Following Perron (1989), it has been recognised that structural change can result in the Dickey-Fuller (DF) test (Dickey and Fuller, 1979) failing to reject the unit root null hypothesis for otherwise stationary series. More recently, LMN have shown that structural change can also lead to misclassification in the ‘other direction’: the DF test may spuriously reject the null hypothesis when applied to unit root processes subject to a structural break in either the level or drift. This phenomenon is a key finding in LMN, whose simulation results demonstrate that the extent of size distortion depends on the location, size, and nature (i.e. a break in level or drift) of the structural break.[1]

The impact of a break under the null is illustrated in Tables 1 and 2 of LMN. For level breaks, oversizing is shown to be greatest when the break occurs at the very start of the sample. For drift breaks, however, the maximum distortion occurs when the break occurs early in the sample, but not at the very beginning. For example, LMN report the highest empirical size they detect – 93.6% at the 5% nominal level of significance – when the largest break in drift they consider occurs at observation 16 in a sample of 100 observations.[2] This striking result highlights the severity of the oversizing problem encountered by the DF test under structural change.

To supplement their simulation results, LMN provide an empirical analysis of the natural logarithm of the ratio of real per capita GDP for Denmark and Germany. Using data from Maddison (1995), they consider annual observations for this ratio over the period 1950 to 1994. The series is particularly relevant for their simulation analysis given its apparent break in trend early in the sample. To demonstrate the issue of spurious rejection, LMN show that applying the (augmented) DF (ADF) test to the full 1950-1994 sample leads to overwhelming rejection of the unit root hypothesis, whereas application to a post-break sample (1957-1994) results in non-rejection at conventionally considered levels of significance.
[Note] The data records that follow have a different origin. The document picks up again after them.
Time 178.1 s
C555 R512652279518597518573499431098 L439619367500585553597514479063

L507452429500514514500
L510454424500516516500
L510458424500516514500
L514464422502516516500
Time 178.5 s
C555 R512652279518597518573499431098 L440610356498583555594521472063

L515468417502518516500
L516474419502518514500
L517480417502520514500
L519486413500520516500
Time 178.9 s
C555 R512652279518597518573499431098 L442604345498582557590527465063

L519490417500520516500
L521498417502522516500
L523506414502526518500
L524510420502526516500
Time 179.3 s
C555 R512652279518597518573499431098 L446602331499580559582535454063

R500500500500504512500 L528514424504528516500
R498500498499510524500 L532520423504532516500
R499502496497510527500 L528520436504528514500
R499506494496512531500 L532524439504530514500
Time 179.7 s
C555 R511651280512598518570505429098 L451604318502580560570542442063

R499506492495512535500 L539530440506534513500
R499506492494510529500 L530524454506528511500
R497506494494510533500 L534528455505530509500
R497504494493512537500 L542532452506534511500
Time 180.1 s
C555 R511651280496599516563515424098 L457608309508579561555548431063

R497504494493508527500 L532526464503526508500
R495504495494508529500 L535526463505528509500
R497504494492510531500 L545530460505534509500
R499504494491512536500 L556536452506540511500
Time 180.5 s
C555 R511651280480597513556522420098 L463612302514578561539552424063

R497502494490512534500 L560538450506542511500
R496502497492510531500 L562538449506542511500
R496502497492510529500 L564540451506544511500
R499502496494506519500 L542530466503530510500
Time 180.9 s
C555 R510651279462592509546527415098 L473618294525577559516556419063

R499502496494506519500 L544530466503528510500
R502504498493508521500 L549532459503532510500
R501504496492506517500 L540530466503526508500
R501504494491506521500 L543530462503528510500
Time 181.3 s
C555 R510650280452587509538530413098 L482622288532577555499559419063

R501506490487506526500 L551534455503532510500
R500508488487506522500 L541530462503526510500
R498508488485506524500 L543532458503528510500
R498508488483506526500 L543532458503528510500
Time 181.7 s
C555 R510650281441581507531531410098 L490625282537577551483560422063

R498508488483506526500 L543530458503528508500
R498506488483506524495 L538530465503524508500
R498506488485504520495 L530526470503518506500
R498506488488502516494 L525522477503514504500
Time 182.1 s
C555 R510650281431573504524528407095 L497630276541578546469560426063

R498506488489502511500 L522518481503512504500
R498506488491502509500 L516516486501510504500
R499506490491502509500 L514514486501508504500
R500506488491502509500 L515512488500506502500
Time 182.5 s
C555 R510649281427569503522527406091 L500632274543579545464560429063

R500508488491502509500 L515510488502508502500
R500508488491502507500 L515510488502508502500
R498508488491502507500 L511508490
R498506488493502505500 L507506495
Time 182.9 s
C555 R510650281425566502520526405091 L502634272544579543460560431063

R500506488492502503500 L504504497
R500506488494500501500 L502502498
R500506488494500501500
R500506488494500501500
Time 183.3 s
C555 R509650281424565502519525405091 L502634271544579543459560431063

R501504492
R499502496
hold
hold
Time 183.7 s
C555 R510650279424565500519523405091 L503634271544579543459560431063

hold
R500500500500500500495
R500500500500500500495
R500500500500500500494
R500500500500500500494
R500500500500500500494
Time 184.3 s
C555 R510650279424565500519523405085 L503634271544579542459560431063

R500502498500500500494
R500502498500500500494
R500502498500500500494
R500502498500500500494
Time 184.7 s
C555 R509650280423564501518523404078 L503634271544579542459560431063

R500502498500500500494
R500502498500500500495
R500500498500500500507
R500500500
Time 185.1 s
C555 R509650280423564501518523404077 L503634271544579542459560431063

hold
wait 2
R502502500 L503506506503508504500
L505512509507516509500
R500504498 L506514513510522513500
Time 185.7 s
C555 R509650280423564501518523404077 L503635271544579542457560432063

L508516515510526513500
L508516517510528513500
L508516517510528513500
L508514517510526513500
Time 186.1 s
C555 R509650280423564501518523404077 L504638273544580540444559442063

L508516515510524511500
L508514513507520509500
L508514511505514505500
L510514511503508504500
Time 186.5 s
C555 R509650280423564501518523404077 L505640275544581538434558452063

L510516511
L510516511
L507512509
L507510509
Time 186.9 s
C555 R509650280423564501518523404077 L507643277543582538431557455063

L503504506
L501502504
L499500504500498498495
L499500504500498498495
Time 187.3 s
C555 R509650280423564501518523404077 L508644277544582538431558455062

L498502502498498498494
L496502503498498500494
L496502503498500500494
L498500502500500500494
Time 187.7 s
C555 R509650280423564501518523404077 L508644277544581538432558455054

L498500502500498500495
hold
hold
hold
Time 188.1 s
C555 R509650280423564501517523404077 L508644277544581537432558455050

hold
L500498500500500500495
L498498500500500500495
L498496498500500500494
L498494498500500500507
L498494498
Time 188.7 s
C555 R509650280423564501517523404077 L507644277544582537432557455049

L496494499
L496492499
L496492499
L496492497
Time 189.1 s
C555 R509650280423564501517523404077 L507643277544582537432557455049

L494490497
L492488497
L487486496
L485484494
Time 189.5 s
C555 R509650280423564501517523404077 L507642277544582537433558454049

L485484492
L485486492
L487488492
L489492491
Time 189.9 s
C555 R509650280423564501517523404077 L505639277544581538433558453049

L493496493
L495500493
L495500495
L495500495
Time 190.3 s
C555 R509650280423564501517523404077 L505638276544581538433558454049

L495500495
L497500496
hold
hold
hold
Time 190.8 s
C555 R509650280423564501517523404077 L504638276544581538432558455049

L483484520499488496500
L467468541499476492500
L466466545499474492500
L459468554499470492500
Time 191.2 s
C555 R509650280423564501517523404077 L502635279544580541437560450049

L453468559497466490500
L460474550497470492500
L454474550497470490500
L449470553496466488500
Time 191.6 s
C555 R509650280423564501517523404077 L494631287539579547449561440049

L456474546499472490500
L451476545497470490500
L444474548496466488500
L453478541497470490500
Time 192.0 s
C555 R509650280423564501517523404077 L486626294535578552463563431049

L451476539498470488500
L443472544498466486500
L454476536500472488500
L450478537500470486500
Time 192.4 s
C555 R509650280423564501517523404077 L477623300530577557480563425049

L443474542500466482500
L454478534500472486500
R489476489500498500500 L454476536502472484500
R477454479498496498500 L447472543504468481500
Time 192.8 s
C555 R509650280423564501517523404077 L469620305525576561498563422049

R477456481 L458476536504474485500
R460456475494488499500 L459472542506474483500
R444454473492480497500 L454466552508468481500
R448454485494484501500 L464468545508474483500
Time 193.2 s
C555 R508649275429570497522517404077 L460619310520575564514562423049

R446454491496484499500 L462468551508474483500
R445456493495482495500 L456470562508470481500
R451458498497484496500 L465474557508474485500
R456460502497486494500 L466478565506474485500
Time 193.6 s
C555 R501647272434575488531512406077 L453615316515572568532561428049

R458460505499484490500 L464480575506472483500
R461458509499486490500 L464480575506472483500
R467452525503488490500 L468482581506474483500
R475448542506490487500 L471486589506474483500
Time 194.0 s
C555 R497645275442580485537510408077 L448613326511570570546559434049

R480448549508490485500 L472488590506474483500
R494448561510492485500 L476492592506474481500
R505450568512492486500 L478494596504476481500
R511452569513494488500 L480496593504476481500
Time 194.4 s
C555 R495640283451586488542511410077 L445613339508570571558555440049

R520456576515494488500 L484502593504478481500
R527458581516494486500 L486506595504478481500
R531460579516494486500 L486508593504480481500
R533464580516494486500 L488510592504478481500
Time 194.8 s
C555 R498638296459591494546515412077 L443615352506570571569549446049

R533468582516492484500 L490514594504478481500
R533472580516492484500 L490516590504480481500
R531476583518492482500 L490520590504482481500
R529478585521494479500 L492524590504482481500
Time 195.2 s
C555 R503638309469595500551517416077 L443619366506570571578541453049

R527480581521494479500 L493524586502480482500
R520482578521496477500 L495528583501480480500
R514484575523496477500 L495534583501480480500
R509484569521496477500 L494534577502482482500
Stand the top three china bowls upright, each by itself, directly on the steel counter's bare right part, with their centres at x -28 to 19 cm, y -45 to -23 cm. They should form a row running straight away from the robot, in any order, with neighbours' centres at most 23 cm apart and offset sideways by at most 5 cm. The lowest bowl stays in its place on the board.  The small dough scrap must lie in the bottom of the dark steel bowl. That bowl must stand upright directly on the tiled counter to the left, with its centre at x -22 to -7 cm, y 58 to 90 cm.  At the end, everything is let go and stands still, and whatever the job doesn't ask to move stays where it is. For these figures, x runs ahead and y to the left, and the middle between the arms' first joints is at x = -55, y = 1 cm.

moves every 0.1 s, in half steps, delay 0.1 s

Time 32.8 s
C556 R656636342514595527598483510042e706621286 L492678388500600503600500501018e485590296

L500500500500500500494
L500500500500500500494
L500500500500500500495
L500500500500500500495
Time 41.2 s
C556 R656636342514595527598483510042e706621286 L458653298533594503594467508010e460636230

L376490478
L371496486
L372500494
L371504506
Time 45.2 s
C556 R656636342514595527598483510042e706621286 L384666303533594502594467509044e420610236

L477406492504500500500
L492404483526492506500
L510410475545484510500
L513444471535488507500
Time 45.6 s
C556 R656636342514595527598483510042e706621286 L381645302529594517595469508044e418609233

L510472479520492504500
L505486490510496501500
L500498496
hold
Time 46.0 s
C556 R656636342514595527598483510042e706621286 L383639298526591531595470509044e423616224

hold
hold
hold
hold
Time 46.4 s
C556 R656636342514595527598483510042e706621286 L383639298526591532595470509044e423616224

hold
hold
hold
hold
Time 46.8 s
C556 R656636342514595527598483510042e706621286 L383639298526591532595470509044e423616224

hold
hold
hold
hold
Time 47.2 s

This case study is motivated by LMN’s empirical analysis. While LMN’s results are reproduced, the focus here is on exploring the impact of a more recent vintage of data and extended sample period on the subsequent inferences drawn. Using the updated data, the original analysis is repeated for both the 1950-1994 and 1957-1994 samples, as well as for extended samples covering the period up to 2022. The intention is therefore to move beyond direct reproduction of published research and to expose learners to the progressive and evolving nature of econometric modelling, where findings can be revisited using more recent data and longer sample spans.

To achieve its objectives, this case study proceeds as follows. In Section 2, the results of LMN are reproduced for the 1950-1994 and 1957-1994 samples employed by the authors. We refer to this as the ‘original’ data. In addition to this ‘reproduction’, the findings of LMN are revisited to consider alternative methods for determining the degree of augmentation of the ADF testing equation and their impact upon the inferences drawn. It should be noted that the results presented in this section using the original data are not intended to support a data-based reproduction exercise in class. Learners are not expected to replicate the results themselves given the restricted availability of the data employed. Instead, the material is provided for discussion and comparison with the findings of LMN, with some suggestions offered for its use. In Section 3, we turn to the main focus of the case study: an exploration of the impact of revised data and an extended sample period on the results obtained by LMN. Here, alternative open-source data are employed to generate results that can be compared with those of the original study. Section 4 offers concluding remarks.

2. Using the original data

We begin by considering the empirical analysis of the ratio of per capita GDP for Denmark and Germany presented by LMN. This analysis is based on annual data for the period 1950 to 1994 drawn from Maddison (1995). Using this source, we construct the relevant ratio, referred to here as ‘RATIO’. This series is presented in Figure One below.

Figure One: Plotting the LMN series

It can be seen that Figure One reproduces the plot of the ratio series presented in Leybourne et al. (1998, p.199, Fig. 1). The ADF test is applied to this series following the approach adopted by LMN – specifically, using the sequential t-statistic rule at the 5% level of significance to determine the degree of augmentation, with an intercept and trend term included as deterministic components. This approach produces the results shown in Table One below.[3] These again reproduce the findings reported by LMN, with the unit root hypothesis overwhelmingly rejected at conventionally employed significance levels (the p-value is 0.09%).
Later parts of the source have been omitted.